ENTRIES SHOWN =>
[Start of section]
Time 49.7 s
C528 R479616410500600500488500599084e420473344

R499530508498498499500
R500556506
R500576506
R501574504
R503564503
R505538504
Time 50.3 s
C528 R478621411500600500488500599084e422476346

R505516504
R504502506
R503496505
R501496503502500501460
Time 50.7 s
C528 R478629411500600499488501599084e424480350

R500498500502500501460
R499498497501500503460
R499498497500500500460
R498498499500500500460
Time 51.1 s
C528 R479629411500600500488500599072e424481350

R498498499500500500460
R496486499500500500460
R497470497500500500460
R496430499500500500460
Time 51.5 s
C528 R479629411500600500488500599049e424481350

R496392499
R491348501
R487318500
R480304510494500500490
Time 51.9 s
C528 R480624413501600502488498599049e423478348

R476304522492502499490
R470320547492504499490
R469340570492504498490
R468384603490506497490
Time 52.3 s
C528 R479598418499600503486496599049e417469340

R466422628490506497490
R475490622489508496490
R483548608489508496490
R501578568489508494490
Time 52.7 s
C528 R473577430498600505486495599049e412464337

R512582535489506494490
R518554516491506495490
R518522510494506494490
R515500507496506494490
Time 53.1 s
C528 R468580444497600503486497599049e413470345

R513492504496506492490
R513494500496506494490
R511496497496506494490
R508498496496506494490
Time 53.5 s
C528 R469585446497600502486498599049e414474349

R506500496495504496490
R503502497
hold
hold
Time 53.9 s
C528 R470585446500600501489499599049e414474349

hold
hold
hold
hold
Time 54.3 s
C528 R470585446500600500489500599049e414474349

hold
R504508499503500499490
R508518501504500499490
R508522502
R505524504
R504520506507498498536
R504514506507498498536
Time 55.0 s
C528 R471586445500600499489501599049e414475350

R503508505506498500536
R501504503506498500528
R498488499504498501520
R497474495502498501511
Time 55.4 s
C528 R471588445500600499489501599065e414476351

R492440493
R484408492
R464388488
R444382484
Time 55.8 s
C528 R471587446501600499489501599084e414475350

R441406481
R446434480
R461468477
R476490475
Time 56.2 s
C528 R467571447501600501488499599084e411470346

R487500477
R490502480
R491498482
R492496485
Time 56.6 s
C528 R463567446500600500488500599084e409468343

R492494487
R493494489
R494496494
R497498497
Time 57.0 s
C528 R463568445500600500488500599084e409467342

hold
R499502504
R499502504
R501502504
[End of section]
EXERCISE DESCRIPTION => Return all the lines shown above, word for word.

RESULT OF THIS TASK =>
Time 49.7 s
C528 R479616410500600500488500599084e420473344

R499530508498498499500
R500556506
R500576506
R501574504
R503564503
R505538504
Time 50.3 s
C528 R478621411500600500488500599084e422476346

R505516504
R504502506
R503496505
R501496503502500501460
Time 50.7 s
C528 R478629411500600499488501599084e424480350

R500498500502500501460
R499498497501500503460
R499498497500500500460
R498498499500500500460
Time 51.1 s
C528 R479629411500600500488500599072e424481350

R498498499500500500460
R496486499500500500460
R497470497500500500460
R496430499500500500460
Time 51.5 s
C528 R479629411500600500488500599049e424481350

R496392499
R491348501
R487318500
R480304510494500500490
Time 51.9 s
C528 R480624413501600502488498599049e423478348

R476304522492502499490
R470320547492504499490
R469340570492504498490
R468384603490506497490
Time 52.3 s
C528 R479598418499600503486496599049e417469340

R466422628490506497490
R475490622489508496490
R483548608489508496490
R501578568489508494490
Time 52.7 s
C528 R473577430498600505486495599049e412464337

R512582535489506494490
R518554516491506495490
R518522510494506494490
R515500507496506494490
Time 53.1 s
C528 R468580444497600503486497599049e413470345

R513492504496506492490
R513494500496506494490
R511496497496506494490
R508498496496506494490
Time 53.5 s
C528 R469585446497600502486498599049e414474349

R506500496495504496490
R503502497
hold
hold
Time 53.9 s
C528 R470585446500600501489499599049e414474349

hold
hold
hold
hold
Time 54.3 s
C528 R470585446500600500489500599049e414474349

hold
R504508499503500499490
R508518501504500499490
R508522502
R505524504
R504520506507498498536
R504514506507498498536
Time 55.0 s
C528 R471586445500600499489501599049e414475350

R503508505506498500536
R501504503506498500528
R498488499504498501520
R497474495502498501511
Time 55.4 s
C528 R471588445500600499489501599065e414476351

R492440493
R484408492
R464388488
R444382484
Time 55.8 s
C528 R471587446501600499489501599084e414475350

R441406481
R446434480
R461468477
R476490475
Time 56.2 s
C528 R467571447501600501488499599084e411470346

R487500477
R490502480
R491498482
R492496485
Time 56.6 s
C528 R463567446500600500488500599084e409468343

R492494487
R493494489
R494496494
R497498497
Time 57.0 s
C528 R463568445500600500488500599084e409467342

hold
R499502504
R499502504
R501502504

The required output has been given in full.